Unfortunately, this data is not very useful anymore because I can't pull it out anywhere else (the stored procedure causes the server to crash).
My question is, is there a way to optimize MySQL for these huge datasets or is this beyond the technical capabilities of MySQL and I need to go to something like Oracle, MS SQL, or PostgreSQL?
We have both an Oracle and a MS SQL Server instance but both of these are business critical production servers and it would be very bad news to knock either one of those offline or inhibit their abilities.
Any thoughts on the matter?
like others say - 2.5M is not a huge number of rows. look at your schema design - can it be that your reporting runs full table scans where indexes can be used [warning: introducing new indexing will decrease insert performance].

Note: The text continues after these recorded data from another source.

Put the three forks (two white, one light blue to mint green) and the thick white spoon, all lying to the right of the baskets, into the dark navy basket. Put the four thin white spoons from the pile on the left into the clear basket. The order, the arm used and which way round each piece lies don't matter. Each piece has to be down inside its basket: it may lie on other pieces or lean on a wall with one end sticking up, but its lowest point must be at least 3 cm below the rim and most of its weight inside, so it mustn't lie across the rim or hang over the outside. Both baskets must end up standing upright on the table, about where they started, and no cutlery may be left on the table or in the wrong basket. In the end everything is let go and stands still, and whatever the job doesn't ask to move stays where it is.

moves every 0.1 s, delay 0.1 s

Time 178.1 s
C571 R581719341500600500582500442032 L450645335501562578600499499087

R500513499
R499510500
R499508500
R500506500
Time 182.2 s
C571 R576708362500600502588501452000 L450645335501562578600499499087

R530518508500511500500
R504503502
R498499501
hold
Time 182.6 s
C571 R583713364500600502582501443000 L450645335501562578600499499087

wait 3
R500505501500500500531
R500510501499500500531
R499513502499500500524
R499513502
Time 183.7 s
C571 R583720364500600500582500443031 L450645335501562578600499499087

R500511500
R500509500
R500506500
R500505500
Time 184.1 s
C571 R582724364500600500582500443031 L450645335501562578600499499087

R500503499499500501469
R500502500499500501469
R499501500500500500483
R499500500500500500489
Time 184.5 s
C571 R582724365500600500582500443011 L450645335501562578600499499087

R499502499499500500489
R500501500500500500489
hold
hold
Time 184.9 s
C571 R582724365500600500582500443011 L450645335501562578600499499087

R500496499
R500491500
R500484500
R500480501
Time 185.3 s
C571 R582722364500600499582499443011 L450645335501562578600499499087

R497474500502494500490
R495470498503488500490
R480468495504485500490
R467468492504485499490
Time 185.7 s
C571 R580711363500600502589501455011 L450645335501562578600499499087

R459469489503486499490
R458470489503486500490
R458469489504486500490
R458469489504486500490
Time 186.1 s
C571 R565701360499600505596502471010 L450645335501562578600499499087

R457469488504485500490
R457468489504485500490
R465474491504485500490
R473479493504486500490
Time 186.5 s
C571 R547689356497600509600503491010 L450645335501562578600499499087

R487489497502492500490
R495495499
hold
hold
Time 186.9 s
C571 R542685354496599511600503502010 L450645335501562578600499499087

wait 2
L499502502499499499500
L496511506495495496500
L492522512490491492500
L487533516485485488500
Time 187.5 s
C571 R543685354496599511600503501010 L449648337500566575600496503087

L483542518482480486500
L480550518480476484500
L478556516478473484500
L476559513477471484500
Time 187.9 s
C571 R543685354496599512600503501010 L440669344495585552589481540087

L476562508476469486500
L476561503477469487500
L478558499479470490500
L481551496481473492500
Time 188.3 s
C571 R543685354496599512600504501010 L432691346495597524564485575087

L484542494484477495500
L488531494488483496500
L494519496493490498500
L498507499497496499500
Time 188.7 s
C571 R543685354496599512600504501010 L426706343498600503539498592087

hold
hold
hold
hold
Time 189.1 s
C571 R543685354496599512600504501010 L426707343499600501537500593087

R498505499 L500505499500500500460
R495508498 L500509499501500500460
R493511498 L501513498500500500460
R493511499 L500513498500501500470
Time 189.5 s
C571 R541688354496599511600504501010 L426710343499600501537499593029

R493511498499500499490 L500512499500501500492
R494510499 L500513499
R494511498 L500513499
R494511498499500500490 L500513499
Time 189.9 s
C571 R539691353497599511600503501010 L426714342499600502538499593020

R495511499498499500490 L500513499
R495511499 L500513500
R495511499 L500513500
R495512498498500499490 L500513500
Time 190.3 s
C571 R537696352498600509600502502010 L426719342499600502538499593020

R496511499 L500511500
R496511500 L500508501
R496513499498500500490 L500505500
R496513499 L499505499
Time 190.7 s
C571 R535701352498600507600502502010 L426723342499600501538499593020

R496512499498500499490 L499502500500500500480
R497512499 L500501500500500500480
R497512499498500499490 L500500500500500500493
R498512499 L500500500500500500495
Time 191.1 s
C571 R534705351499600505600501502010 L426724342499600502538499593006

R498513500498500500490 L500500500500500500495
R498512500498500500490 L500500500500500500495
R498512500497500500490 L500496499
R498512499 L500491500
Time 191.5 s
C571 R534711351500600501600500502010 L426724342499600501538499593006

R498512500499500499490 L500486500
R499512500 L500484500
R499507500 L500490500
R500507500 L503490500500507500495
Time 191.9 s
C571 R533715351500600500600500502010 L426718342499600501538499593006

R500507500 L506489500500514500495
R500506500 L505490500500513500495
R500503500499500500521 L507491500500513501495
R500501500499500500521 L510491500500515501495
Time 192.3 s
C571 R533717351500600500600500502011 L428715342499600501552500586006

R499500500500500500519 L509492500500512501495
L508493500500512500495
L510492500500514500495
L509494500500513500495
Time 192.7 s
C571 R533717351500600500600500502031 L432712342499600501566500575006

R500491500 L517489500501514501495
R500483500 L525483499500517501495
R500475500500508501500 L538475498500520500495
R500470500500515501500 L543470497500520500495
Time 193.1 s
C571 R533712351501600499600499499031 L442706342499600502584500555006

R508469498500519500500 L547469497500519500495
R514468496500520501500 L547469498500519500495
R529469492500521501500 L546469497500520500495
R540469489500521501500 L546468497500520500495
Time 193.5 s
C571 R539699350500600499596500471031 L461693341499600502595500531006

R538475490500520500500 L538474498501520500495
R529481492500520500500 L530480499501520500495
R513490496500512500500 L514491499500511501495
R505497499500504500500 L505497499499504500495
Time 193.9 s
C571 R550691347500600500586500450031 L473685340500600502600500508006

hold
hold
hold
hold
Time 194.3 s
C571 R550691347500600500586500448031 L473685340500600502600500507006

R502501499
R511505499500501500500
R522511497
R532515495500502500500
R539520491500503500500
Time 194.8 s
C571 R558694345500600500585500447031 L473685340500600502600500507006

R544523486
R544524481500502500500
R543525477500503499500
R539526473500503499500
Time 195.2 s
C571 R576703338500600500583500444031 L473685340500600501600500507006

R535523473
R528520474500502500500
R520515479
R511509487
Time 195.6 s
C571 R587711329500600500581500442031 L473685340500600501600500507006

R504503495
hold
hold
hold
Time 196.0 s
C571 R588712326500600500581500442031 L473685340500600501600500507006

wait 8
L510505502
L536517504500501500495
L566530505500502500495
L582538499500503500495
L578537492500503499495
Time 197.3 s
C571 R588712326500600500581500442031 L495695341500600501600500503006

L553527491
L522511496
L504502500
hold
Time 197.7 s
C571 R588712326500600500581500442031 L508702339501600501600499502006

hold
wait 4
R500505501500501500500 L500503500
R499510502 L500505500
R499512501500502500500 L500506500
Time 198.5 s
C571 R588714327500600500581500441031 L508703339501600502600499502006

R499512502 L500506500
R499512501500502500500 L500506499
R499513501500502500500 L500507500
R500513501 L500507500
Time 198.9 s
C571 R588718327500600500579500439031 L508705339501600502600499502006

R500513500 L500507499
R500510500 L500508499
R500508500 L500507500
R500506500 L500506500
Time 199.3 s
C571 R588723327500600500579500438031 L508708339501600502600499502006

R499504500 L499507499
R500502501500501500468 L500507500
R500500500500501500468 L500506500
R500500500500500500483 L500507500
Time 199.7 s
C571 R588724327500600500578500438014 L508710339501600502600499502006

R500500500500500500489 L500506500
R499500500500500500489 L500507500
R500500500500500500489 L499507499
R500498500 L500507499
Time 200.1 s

did you try to optimize innodb? make sure that at least indexes fit in buffer pool memory. try mysqltuner.pl or if you have more time - dive into mysqlperformanceblog.com.
2.5 million records should be no problem. Sharing the schema would help. Also, mysqltuner.pl (mentioned in another answer) will warn you about some my.cnf issues - such as innodb_buffer_pool being smaller than the size of your indexes. Definitely run that. innodb_buffer_pool should be set as high as possible.
If you have any TEXT columns, any queries that involve scanning a lot of rows will perform much better if you move those columns out into a separate table. Even better, use InnoDB plugin, Percona Server, or MariaDB and enable compression for those new text column tables.
Maybe innodb is not the best choice for logs?
I've got a centralized syslog server and it's set up so that every month the data goes to a different/new table and there is a view with all these tables joined. The old logs are then compressed with myisampack so they take up a lot less space, are read quicker and become read-only. It works very fast.